太陽光発電投資は発電設備や工事など初期費用が高額になります。そのため、支払う消費税も多く、初期費用1,500万円の場合、消費税は150万円です。多額の投資費用となるので、少しでも早く初期費用を回収したいと考えるでしょう。その手段として有効なのが「消費税還付」の利用です。
太陽光事業者が消費税還付を受け取るには条件や手続きが必要であり、消費税還付を受け取る場合と受け取らない場合どう違うのでしょうか。今回は太陽光発電投資に取り組んでいる個人事業主、または法人へ、太陽光発電事業者として消費税還付を検討する際に最低限知っておくべき知識を解説します。
消費税還付とは
消費税還付とは、預かった消費税額(売上にかかった消費税)より支払った消費税額(仕入れにかかる消費税)が大きい場合、超過分が返金される制度のことです。
売上にかかる消費税は一旦預かり分として受け取ったとして考え、最終的に税務署に納められるのが原則です。税務署への納税額を求める計算式を原則課税といいます。
納付するべき消費税額=課税売上高消費税(預かり分×10%) ― 支払った消費税(仕入れ×10%)
還付金は納付するべき消費税額がマイナス、つまり消費税の支払い超過が発生した場合に受け取るものであり、支払った消費税が多いほど還付金額は大きくなります。しかし、受け取り対象者は所定の条件に当てはまる方のみなので、全員が受け取れるわけではありません。そのため消費税支払い超過が発生した場合、受け取り対象条件に当てはまるかチェックしておきましょう。
太陽光発電事業者の消費税還付金
太陽光発電投資家(事業者)にとって最初の難関は初期費用の消費税が非常に負担が大きいことでしょう。太陽光発電事業者は売電することで電力会社から消費税込みの電気料金を受け取り、電気料金に含まれる消費税は一旦預かり状態ということになり、最終的に税務署へ納税されます。
初期費用が非常に高額であったり、電力供給量が少なかったりすると、一時預かり状態の消費税よりも納付する消費税のほうが多くなり赤字になってしまいます。そのため、消費税還付の手続きを行い所定の条件を満たすと、以下のような一時預かり消費税と納付消費税の差額分が還付されます。
太陽光発電事業者の消費税還付金額=(年間の売電収入×10%)-(運用にかかる諸経費×10%)
たとえば、初期費用が1,000万円で売電収入が700万円の場合、支払った消費税の方が多いので条件を満たせば還付を受け取ることが可能です。逆に売電収入が多いと受け取ることができません。
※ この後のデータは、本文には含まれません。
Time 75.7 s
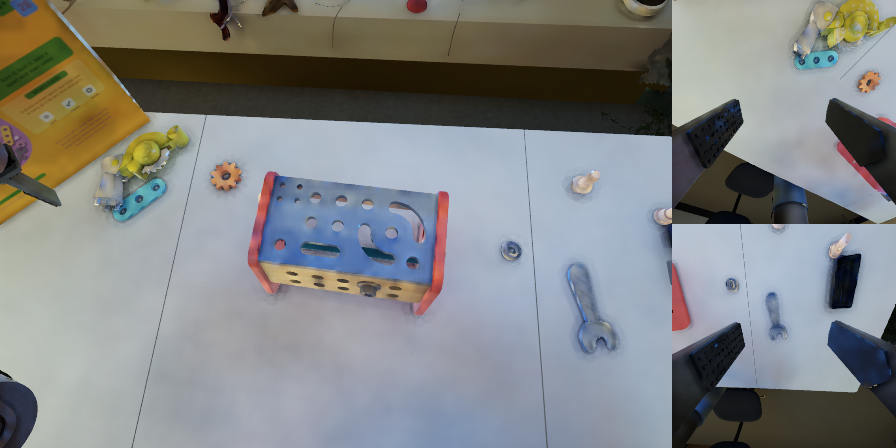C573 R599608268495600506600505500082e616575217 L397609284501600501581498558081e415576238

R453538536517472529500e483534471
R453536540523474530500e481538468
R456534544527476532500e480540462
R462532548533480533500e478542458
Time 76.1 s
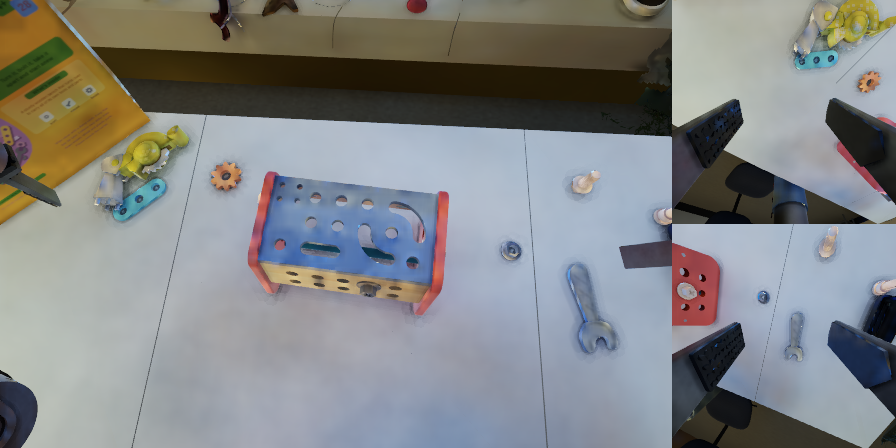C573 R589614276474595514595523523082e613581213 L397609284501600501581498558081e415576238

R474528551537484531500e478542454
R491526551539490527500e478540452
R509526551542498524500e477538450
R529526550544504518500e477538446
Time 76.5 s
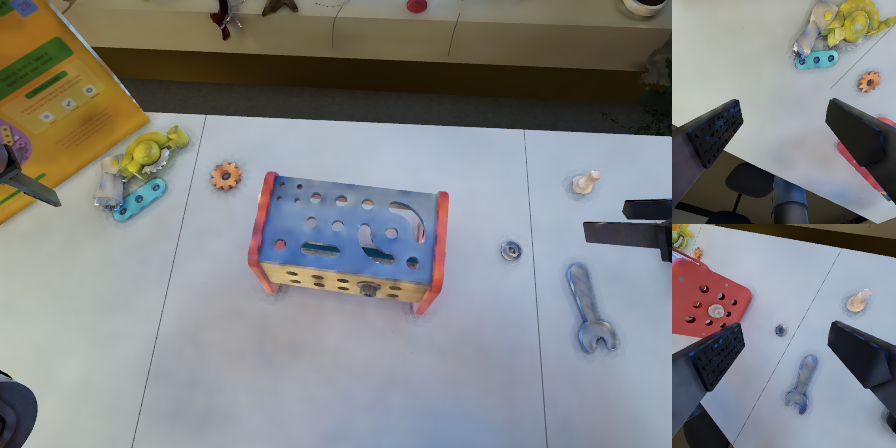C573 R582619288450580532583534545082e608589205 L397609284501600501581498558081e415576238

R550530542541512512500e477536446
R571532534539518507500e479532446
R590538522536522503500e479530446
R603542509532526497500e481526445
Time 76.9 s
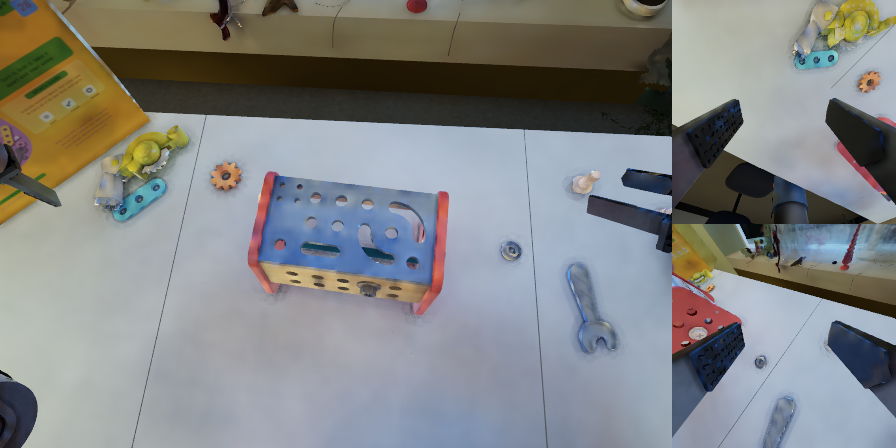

たとえば、太陽光発電設備をはじめとする初期費用で1,000万円かかった時、売電収入で700万円しか得られなかった場合は支払った消費税の方が多いので還付を受け取ることができます。
消費税還付の対象になる太陽光発電の経費
諸経費が高額で支払った消費税が多いほど還付金額は大きくなります。消費税還付を受け取るのに必要な事項は以下の通りです。
- 経費の対象になるものが存在している(課税取引であること)
- 太陽光発電事業と直接的な関係がある
消費税還付の対象になるのは、消費税の課税対象となる取引のみです。つまり、土地の譲渡と貸付など、太陽光発電を新たに設置するために取得した土地は非課税取引なので消費税還付の対象とはなりません。太陽光発電に必要な諸経費の内、消費税還付の対象となる経費は以下の通りです。
- 太陽光発電を行うための土地購入に係る諸費用
- 太陽光発電に必要な設備の購入費(ソーラーパネル、架台、パワーコンディショナーなど)
- ローンの利息
- 固定資産税精算金 (建物に係るものは消費税の対象)
- セミナーの参加費
- 設置工事費
- メンテナンス費用など
実際に経費として計上できるかわからない場合は、その経費がなければ太陽光発電ができないものは還付金対象経費だと考えると分かりやすいでしょう。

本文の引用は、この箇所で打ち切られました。